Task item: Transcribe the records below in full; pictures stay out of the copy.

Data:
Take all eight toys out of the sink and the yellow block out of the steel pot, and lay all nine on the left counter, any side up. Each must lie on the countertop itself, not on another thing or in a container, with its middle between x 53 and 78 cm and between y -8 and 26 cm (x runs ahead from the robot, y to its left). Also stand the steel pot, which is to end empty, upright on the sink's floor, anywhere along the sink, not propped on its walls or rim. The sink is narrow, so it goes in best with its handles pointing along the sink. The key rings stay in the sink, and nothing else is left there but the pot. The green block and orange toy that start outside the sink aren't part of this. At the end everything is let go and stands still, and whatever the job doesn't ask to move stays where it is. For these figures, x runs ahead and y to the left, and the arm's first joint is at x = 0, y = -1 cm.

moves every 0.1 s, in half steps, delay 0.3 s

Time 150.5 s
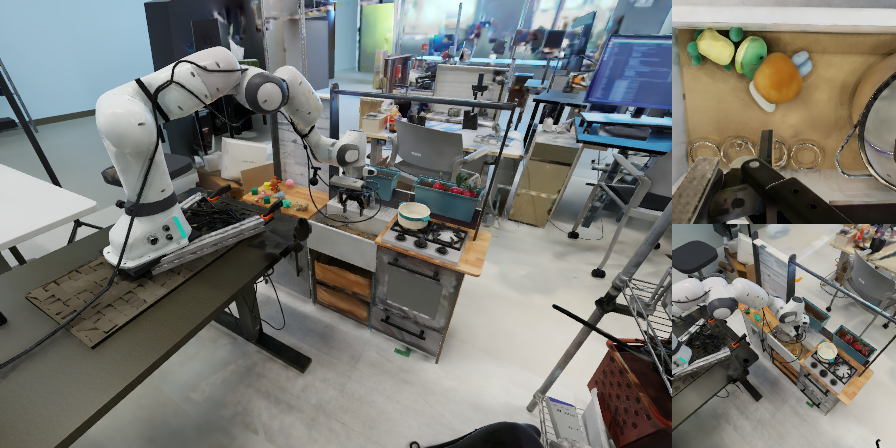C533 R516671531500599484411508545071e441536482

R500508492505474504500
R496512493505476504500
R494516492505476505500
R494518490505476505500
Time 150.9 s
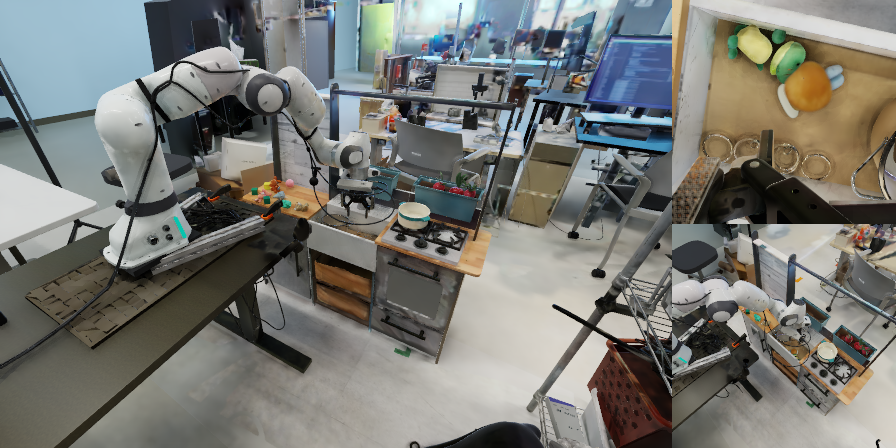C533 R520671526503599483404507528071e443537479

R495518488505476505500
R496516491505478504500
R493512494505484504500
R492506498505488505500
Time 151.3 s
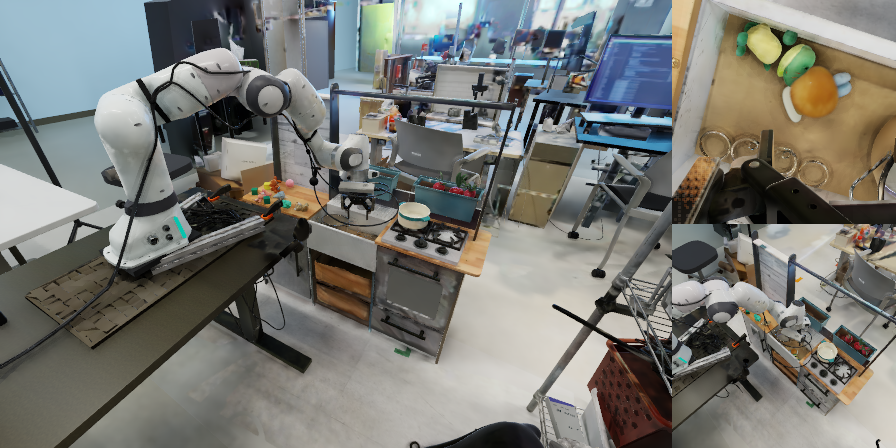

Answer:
Take all eight toys out of the sink and the yellow block out of the steel pot, and lay all nine on the left counter, any side up. Each must lie on the countertop itself, not on another thing or in a container, with its middle between x 53 and 78 cm and between y -8 and 26 cm (x runs ahead from the robot, y to its left). Also stand the steel pot, which is to end empty, upright on the sink's floor, anywhere along the sink, not propped on its walls or rim. The sink is narrow, so it goes in best with its handles pointing along the sink. The key rings stay in the sink, and nothing else is left there but the pot. The green block and orange toy that start outside the sink aren't part of this. At the end everything is let go and stands still, and whatever the job doesn't ask to move stays where it is. For these figures, x runs ahead and y to the left, and the arm's first joint is at x = 0, y = -1 cm.

moves every 0.1 s, in half steps, delay 0.3 s

Time 150.5 s
C533 R516671531500599484411508545071e441536482

R500508492505474504500
R496512493505476504500
R494516492505476505500
R494518490505476505500
Time 150.9 s
C533 R520671526503599483404507528071e443537479

R495518488505476505500
R496516491505478504500
R493512494505484504500
R492506498505488505500
Time 151.3 s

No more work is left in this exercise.